The network accuracy is constant in tensorflow, and the weight initialization nan problem

Source: Internet
Author: User
Tags constant

Recently contacted Deep learning, because the project involves some mobile development problems, but also listened to some of the suggestions of friends, finally decided to choose TensorFlow as the study of deep learning platform. These two days according to the Tflearn official website of the Vggnet demo, with TensorFlow realized Vggnet, but in the training set with 17flowers training, we found that no matter how many iterations, accuracy and loss function is always maintained in a relatively constant value, That is, the network does not converge. At first, it is very confusing, after all, according to the official website of the demo, how this situation will occur. The first thing to think about is to hit the median, like this:

For I in range (£):
    batch_xs, Batch_ys = Mnist.train.next_batch (+)
    sess.run (Train_step, Feed_dict={xs: Batch_xs, Ys:batch_ys, keep_prob:0.5})

    print ("Loss:", Sess.run (Cross_entropy,feed_dict={xs:batch_xs, Ys:batch_ YS, keep_prob:0.5}))
    print (cross_entropy)
    if i% = = 0:
        print (Compute_accuracy (
            mnist.test.images, Mnist.test.labels))

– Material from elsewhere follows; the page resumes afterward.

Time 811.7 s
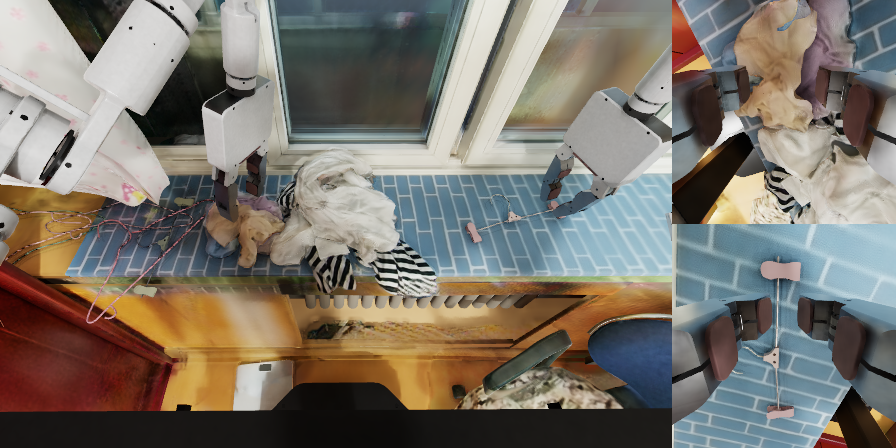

Loss is the output value of the mutual entropy loss, but the result shows that its value is Nan. So traced back, and played the value of weights and bias, found the same is Nan. Then I went to google this question, found that in fact, many people have encountered this problem. On the StackOverflow, one of the explanations is this:

Actually, it turned out to be something stupid. I ' m posting this on case anyone else would run into a similar error.

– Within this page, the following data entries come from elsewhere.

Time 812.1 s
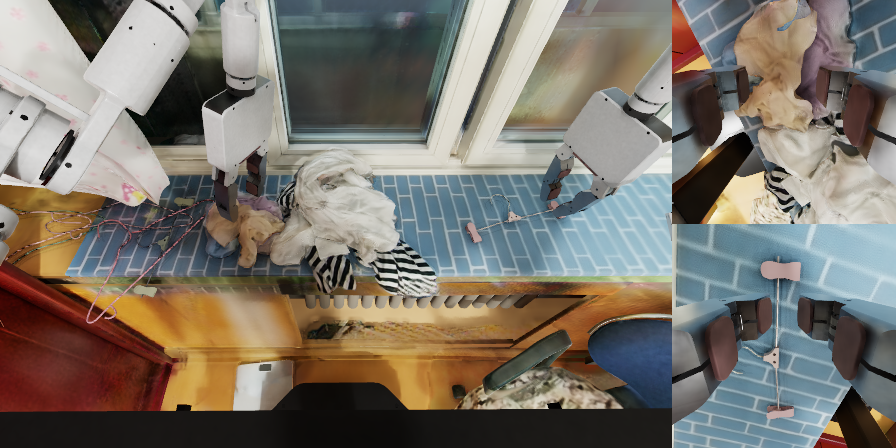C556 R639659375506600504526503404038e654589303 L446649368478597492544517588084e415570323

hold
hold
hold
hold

Cross_entropy =-tf.reduce_sum (Y_*tf.log (Y_conv))
is actually a horrible the computing the cross-entropy. In some samples, certain classes could is excluded with certainty after a while, resulting in y_conv=0 for that sample. That's normally not a problem since you ' re not interested in those, but the the-the-the-the-cross_entropy is written there, it Yiel DS 0*log (0) for that particular sample/class. Hence the NaN.

Replacing it with

Cross_entropy =-tf.reduce_sum (Y_*tf.log (Tf.clip_by_value (y_conv,1e-10,1.0)))
Solved all my problems.

So I tried it, and really did not nan, but this friend's explanation, I indefinitely, probably means that some samples through the forward output to the outermost time when the output value becomes 0, so log (0) causes the result to be displayed as Nan. Then, there is another netizen to explain, said clipping method is not very good, because when the reverse propagation when the threshold is reached, will prevent the gradient changes. So a small constant is added directly to the log function, in order not to let the predicted value be 0.

Cross_entropy =-tf.reduce_sum (Y_*tf.log (Y_conv + 1e-10))

Although the problem has been solved, the understanding is not thorough. If a friend has a thorough understanding, it is also troublesome to point out in the comments. Thank you so much.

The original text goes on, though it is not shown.